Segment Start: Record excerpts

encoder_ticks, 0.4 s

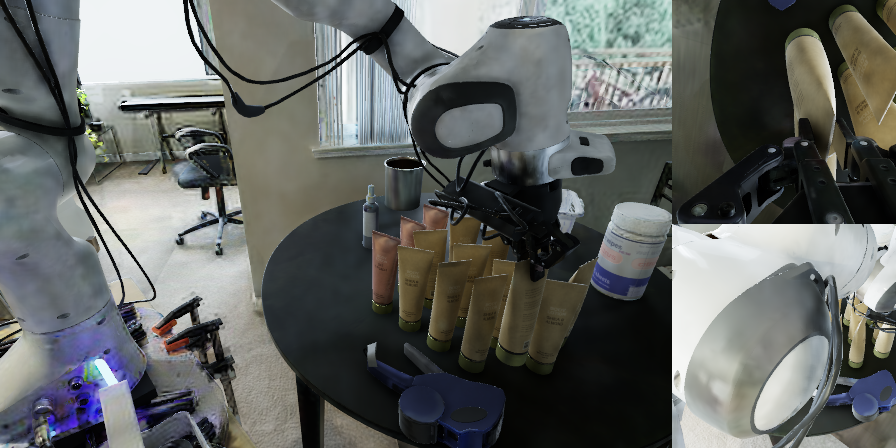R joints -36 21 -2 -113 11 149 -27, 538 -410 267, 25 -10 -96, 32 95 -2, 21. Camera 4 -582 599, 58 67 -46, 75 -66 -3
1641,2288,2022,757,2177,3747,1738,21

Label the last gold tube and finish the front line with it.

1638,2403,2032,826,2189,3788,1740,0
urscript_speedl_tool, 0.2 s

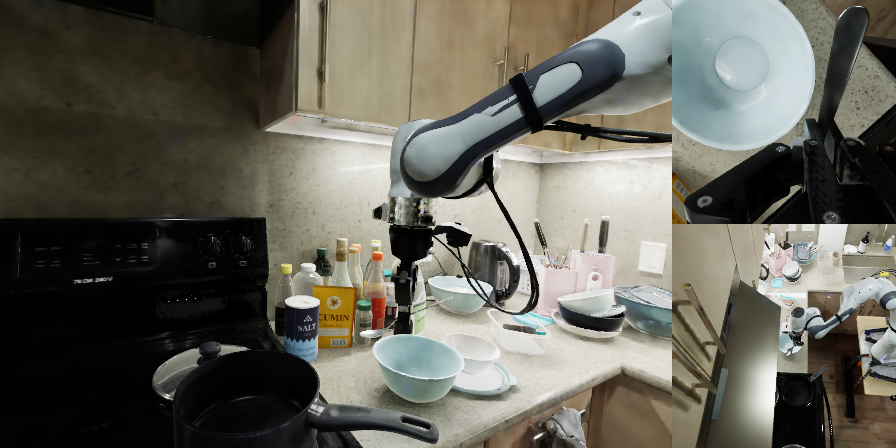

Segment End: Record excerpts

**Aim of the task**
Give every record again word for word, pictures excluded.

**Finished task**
encoder_ticks, 0.4 s

R joints -36 21 -2 -113 11 149 -27, 538 -410 267, 25 -10 -96, 32 95 -2, 21. Camera 4 -582 599, 58 67 -46, 75 -66 -3
1641,2288,2022,757,2177,3747,1738,21

Label the last gold tube and finish the front line with it.

1638,2403,2032,826,2189,3788,1740,0
urscript_speedl_tool, 0.2 s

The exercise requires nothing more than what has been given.